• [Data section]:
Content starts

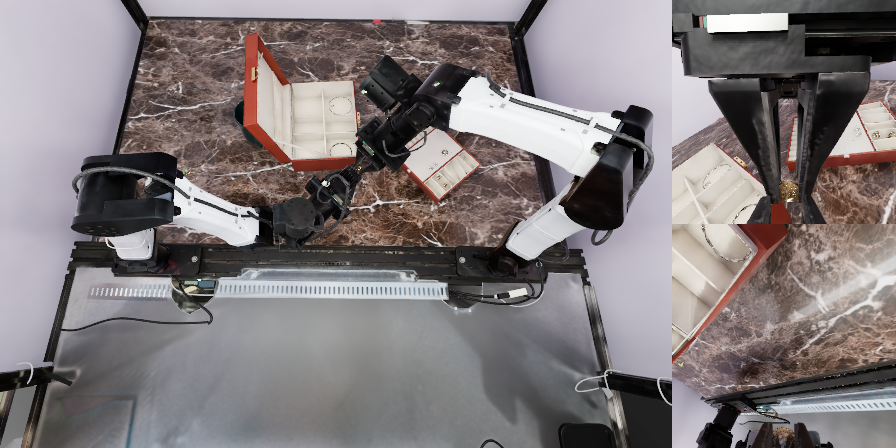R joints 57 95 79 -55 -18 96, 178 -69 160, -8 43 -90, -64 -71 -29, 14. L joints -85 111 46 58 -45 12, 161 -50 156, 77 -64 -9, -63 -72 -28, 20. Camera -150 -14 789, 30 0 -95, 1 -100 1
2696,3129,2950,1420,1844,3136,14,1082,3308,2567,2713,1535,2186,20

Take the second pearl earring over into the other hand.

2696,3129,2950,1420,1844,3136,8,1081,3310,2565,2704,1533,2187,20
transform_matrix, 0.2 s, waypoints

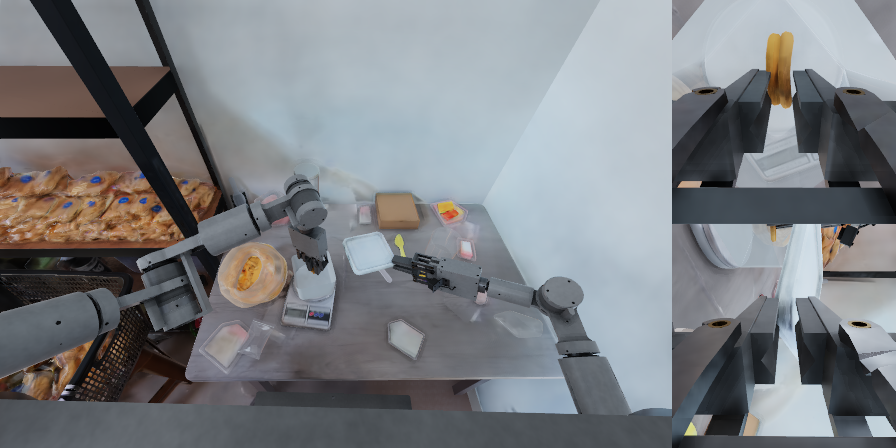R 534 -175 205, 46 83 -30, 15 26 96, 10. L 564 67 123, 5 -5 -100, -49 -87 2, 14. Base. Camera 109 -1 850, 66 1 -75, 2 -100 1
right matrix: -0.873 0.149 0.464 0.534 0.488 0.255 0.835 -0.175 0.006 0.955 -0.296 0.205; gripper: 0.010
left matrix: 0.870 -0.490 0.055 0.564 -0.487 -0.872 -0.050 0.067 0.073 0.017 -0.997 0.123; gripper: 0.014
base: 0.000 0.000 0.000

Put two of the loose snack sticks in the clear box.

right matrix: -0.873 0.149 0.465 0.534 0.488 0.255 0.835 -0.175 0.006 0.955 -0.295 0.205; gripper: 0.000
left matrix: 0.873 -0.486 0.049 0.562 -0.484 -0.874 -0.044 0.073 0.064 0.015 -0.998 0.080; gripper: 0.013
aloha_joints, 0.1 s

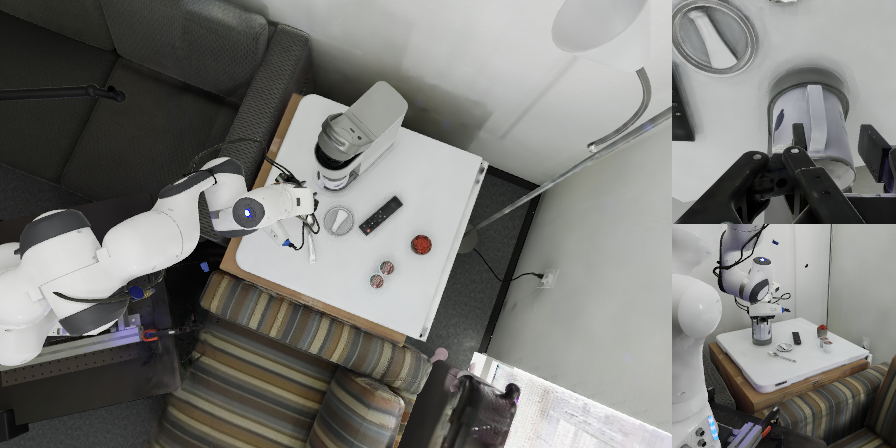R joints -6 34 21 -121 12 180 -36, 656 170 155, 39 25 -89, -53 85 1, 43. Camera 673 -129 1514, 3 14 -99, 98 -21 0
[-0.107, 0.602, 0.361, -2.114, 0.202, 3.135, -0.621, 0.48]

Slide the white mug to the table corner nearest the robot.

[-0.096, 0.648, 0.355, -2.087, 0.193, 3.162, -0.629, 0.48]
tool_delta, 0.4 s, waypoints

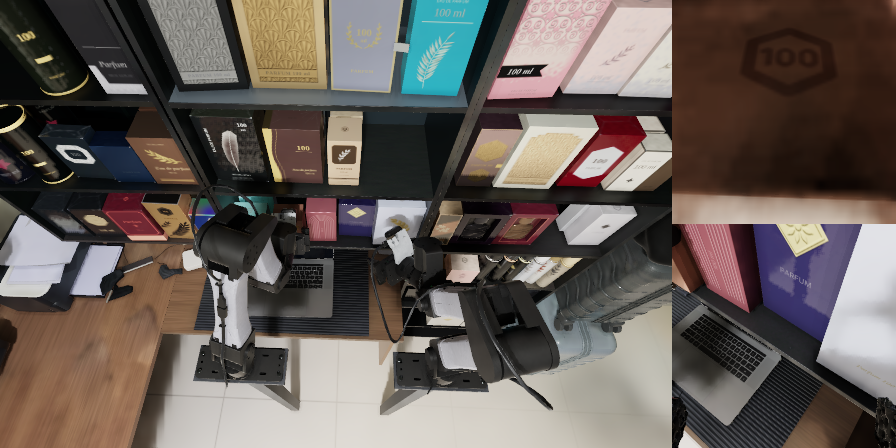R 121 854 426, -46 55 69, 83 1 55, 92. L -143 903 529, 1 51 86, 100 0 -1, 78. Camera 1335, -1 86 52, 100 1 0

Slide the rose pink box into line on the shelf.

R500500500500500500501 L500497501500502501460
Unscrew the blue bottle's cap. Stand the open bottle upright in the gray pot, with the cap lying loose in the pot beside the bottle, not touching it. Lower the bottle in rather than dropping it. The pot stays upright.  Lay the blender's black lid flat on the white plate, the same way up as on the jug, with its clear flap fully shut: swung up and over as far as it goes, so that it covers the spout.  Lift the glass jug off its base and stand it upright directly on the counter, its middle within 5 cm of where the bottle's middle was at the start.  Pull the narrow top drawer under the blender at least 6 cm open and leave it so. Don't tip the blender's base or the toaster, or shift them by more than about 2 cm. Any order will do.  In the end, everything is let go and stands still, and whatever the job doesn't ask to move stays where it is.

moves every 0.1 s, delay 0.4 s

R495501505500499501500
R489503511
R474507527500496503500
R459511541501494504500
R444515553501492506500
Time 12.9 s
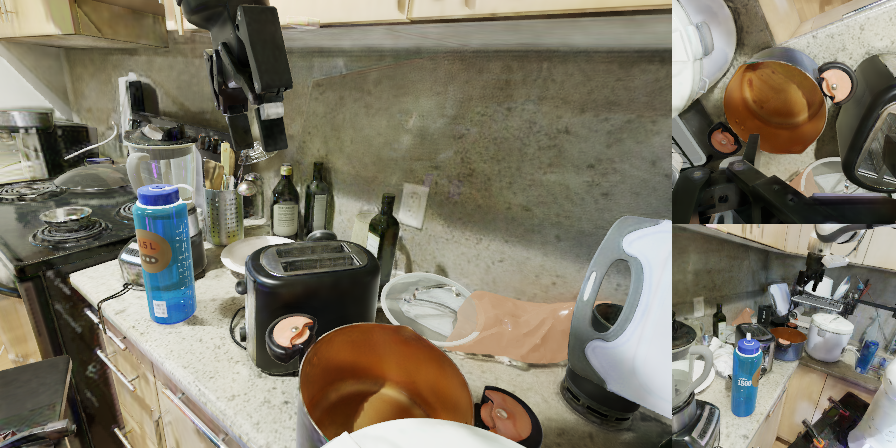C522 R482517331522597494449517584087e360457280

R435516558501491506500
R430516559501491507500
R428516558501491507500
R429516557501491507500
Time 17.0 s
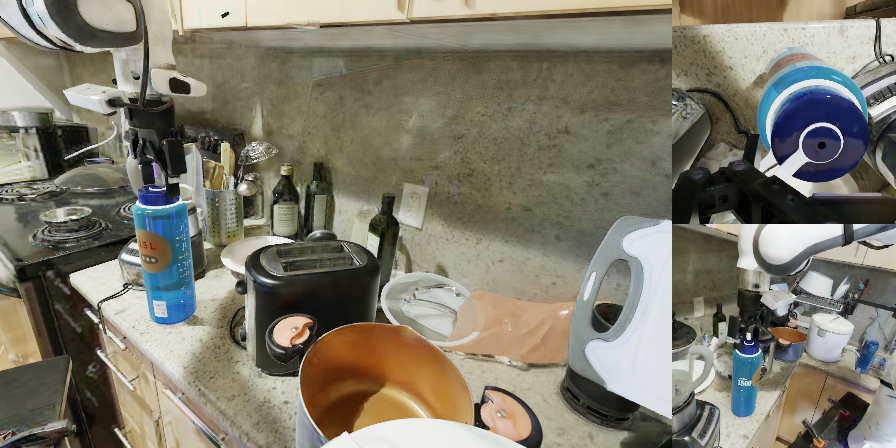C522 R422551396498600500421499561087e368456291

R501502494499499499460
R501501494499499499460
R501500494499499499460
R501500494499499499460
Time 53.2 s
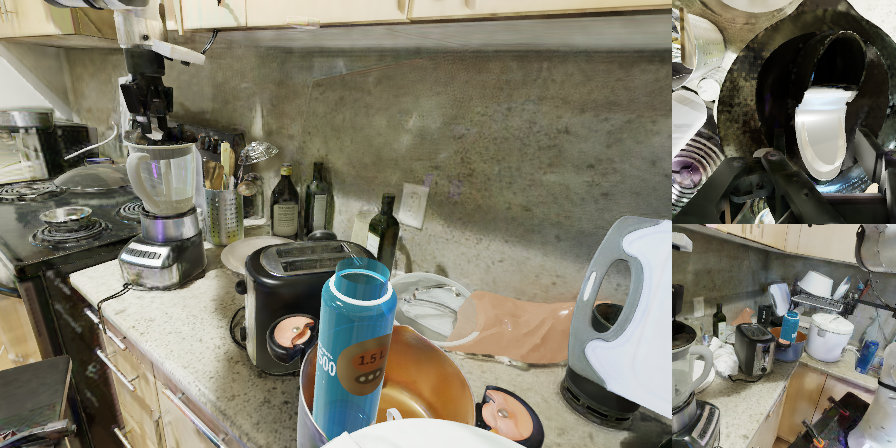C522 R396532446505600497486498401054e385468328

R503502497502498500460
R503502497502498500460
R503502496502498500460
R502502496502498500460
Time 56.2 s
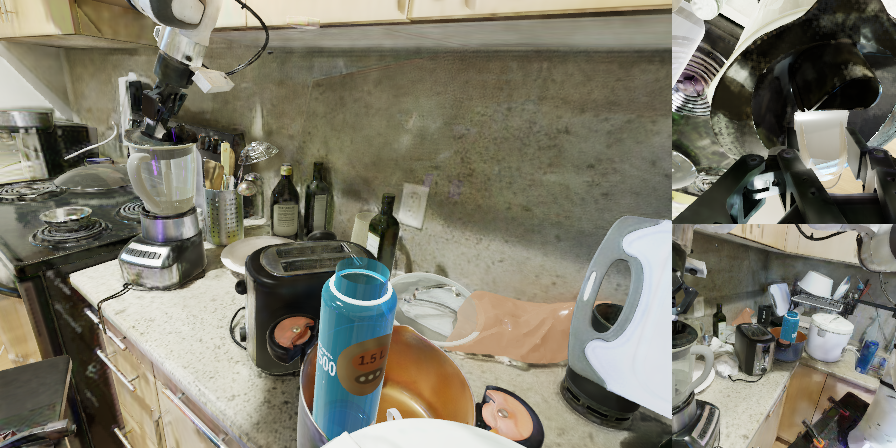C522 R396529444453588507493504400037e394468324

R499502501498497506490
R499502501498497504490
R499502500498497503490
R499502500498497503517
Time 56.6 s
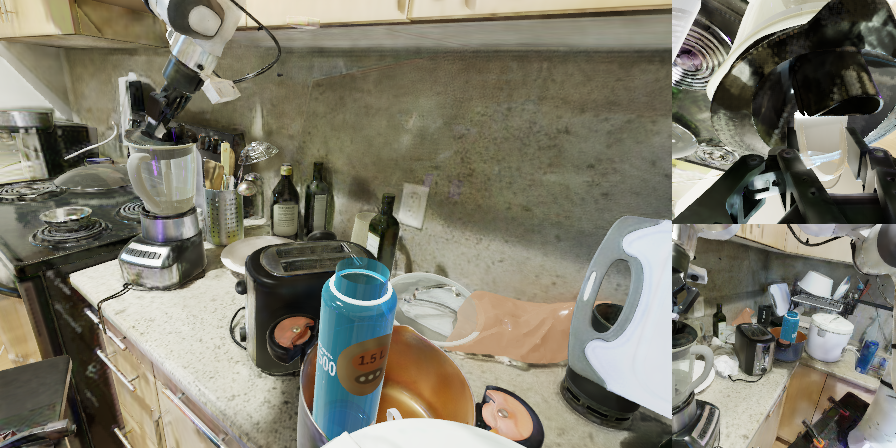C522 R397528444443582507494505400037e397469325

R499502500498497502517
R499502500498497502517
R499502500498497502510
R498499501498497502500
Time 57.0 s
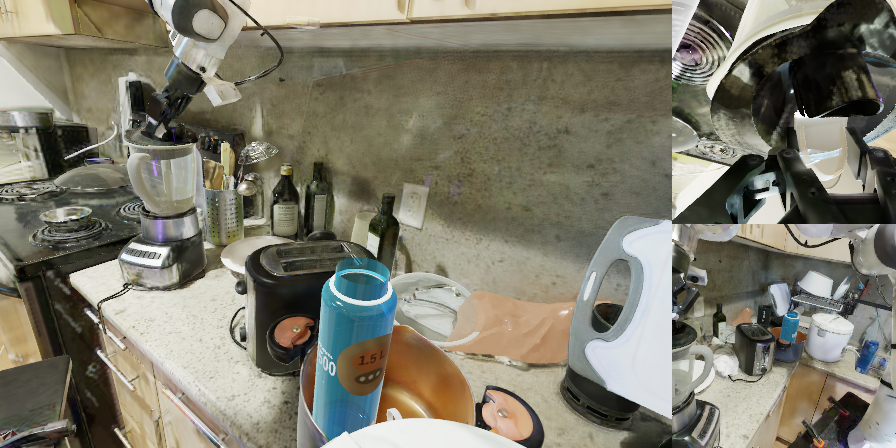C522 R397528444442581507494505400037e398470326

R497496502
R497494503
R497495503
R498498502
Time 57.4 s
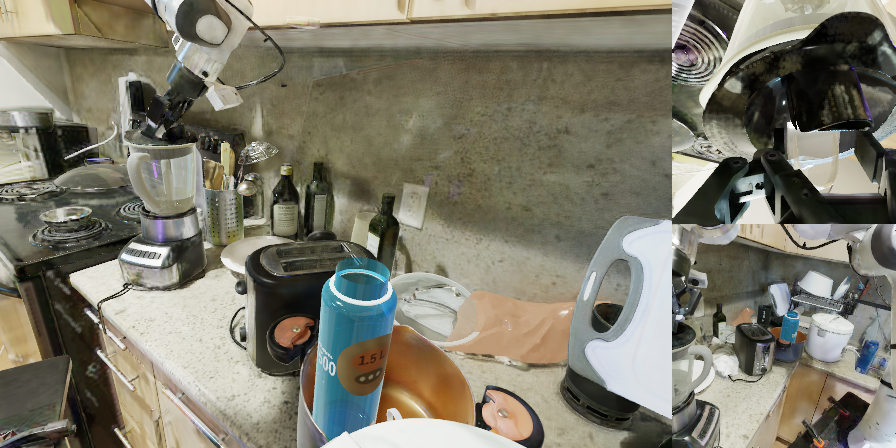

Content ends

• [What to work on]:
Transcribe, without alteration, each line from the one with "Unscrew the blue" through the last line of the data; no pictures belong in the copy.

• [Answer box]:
Unscrew the blue bottle's cap. Stand the open bottle upright in the gray pot, with the cap lying loose in the pot beside the bottle, not touching it. Lower the bottle in rather than dropping it. The pot stays upright.  Lay the blender's black lid flat on the white plate, the same way up as on the jug, with its clear flap fully shut: swung up and over as far as it goes, so that it covers the spout.  Lift the glass jug off its base and stand it upright directly on the counter, its middle within 5 cm of where the bottle's middle was at the start.  Pull the narrow top drawer under the blender at least 6 cm open and leave it so. Don't tip the blender's base or the toaster, or shift them by more than about 2 cm. Any order will do.  In the end, everything is let go and stands still, and whatever the job doesn't ask to move stays where it is.

moves every 0.1 s, delay 0.4 s

R495501505500499501500
R489503511
R474507527500496503500
R459511541501494504500
R444515553501492506500
Time 12.9 s
C522 R482517331522597494449517584087e360457280

R435516558501491506500
R430516559501491507500
R428516558501491507500
R429516557501491507500
Time 17.0 s
C522 R422551396498600500421499561087e368456291

R501502494499499499460
R501501494499499499460
R501500494499499499460
R501500494499499499460
Time 53.2 s
C522 R396532446505600497486498401054e385468328

R503502497502498500460
R503502497502498500460
R503502496502498500460
R502502496502498500460
Time 56.2 s
C522 R396529444453588507493504400037e394468324

R499502501498497506490
R499502501498497504490
R499502500498497503490
R499502500498497503517
Time 56.6 s
C522 R397528444443582507494505400037e397469325

R499502500498497502517
R499502500498497502517
R499502500498497502510
R498499501498497502500
Time 57.0 s
C522 R397528444442581507494505400037e398470326

R497496502
R497494503
R497495503
R498498502
Time 57.4 s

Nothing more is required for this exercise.